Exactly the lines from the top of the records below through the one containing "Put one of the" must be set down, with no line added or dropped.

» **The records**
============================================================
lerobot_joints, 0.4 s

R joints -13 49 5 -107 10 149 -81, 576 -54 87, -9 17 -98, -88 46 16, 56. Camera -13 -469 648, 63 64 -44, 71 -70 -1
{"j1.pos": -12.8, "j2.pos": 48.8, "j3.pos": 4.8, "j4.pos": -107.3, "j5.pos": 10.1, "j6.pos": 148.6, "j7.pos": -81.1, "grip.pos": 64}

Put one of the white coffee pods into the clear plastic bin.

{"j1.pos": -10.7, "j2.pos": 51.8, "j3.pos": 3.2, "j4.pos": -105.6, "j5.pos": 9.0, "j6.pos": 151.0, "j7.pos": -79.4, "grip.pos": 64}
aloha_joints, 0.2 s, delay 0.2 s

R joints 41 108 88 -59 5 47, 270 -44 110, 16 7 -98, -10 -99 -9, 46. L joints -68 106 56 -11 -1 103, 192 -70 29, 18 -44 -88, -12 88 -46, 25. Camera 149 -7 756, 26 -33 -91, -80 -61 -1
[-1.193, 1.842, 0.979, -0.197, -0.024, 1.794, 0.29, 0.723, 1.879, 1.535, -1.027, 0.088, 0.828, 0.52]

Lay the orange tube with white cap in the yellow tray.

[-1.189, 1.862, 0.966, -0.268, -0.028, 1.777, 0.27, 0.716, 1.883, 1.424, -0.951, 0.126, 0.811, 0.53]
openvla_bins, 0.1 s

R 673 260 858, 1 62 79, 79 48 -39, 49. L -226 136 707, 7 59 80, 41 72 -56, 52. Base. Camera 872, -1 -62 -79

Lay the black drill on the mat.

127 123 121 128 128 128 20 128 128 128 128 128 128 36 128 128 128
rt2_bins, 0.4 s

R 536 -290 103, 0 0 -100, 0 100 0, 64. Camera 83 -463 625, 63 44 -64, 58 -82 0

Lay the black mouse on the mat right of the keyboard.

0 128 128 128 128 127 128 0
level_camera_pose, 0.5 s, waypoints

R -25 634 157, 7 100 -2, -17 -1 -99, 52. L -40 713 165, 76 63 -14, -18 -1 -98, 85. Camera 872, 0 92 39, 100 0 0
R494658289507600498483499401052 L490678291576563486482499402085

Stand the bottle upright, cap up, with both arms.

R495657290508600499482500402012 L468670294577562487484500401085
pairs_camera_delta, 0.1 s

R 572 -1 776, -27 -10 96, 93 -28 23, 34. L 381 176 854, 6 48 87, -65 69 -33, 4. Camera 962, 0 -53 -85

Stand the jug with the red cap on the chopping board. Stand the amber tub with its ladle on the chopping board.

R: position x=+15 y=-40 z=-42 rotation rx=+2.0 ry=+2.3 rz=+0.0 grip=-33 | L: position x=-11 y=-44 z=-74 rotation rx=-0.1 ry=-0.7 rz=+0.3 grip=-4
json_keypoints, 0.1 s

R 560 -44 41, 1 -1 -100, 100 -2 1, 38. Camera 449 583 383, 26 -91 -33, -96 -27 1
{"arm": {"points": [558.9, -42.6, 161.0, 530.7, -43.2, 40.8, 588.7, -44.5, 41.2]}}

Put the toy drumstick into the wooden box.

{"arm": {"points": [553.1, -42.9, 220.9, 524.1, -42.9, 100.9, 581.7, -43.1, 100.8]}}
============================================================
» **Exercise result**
lerobot_joints, 0.4 s

R joints -13 49 5 -107 10 149 -81, 576 -54 87, -9 17 -98, -88 46 16, 56. Camera -13 -469 648, 63 64 -44, 71 -70 -1
{"j1.pos": -12.8, "j2.pos": 48.8, "j3.pos": 4.8, "j4.pos": -107.3, "j5.pos": 10.1, "j6.pos": 148.6, "j7.pos": -81.1, "grip.pos": 64}

Put one of the white coffee pods into the clear plastic bin.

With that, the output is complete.